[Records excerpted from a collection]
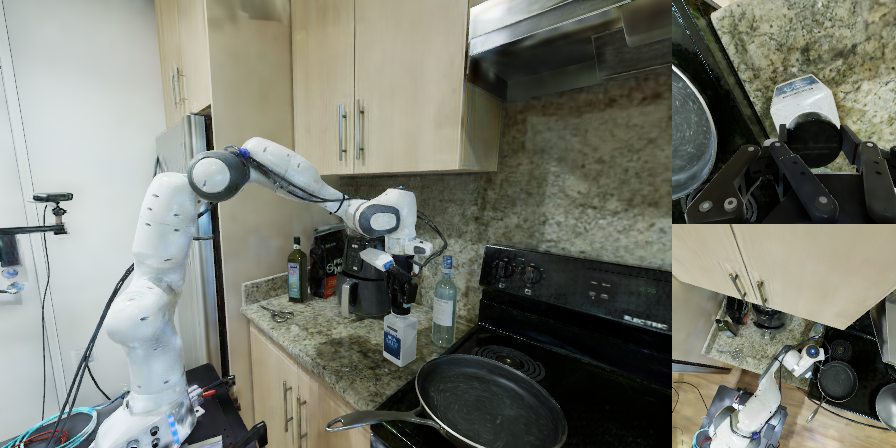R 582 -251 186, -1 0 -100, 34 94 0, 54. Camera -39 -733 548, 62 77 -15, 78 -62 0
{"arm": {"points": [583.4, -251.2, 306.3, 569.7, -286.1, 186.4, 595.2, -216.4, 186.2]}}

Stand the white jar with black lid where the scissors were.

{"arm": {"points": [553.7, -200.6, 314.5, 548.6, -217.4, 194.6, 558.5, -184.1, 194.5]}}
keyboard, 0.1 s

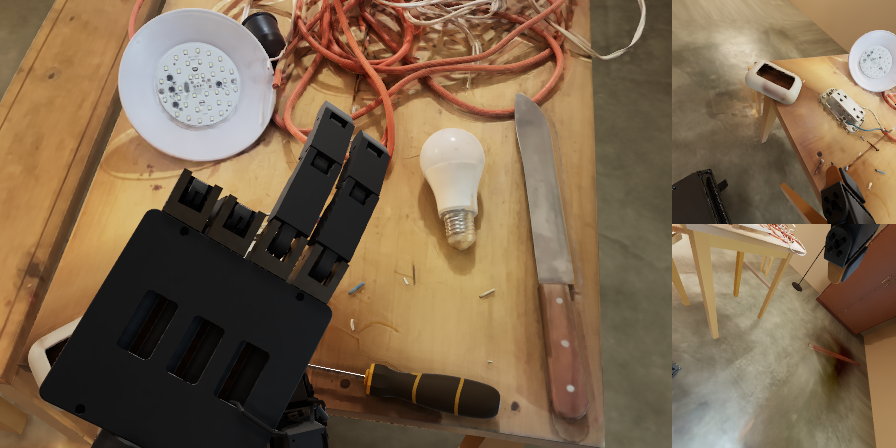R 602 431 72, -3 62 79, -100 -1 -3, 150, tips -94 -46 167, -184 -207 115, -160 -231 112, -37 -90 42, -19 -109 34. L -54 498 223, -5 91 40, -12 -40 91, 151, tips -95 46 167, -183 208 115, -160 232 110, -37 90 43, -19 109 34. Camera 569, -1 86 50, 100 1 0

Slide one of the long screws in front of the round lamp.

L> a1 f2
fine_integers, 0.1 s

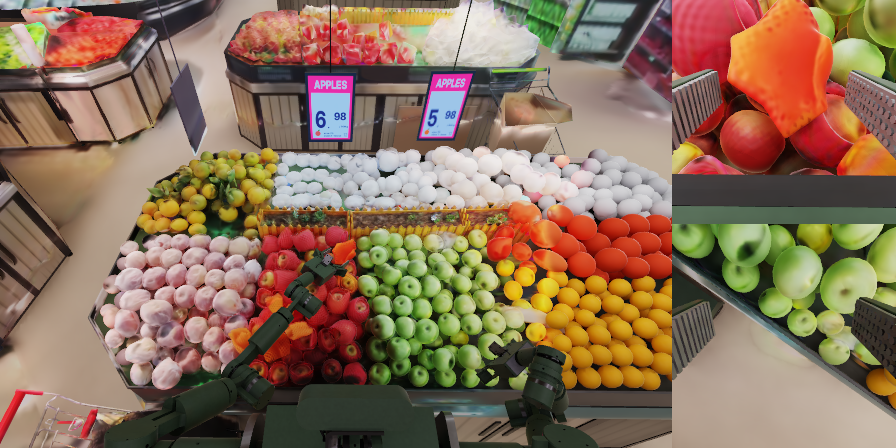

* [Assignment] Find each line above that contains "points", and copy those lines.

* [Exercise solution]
{"arm": {"points": [583.4, -251.2, 306.3, 569.7, -286.1, 186.4, 595.2, -216.4, 186.2]}}
{"arm": {"points": [553.7, -200.6, 314.5, 548.6, -217.4, 194.6, 558.5, -184.1, 194.5]}}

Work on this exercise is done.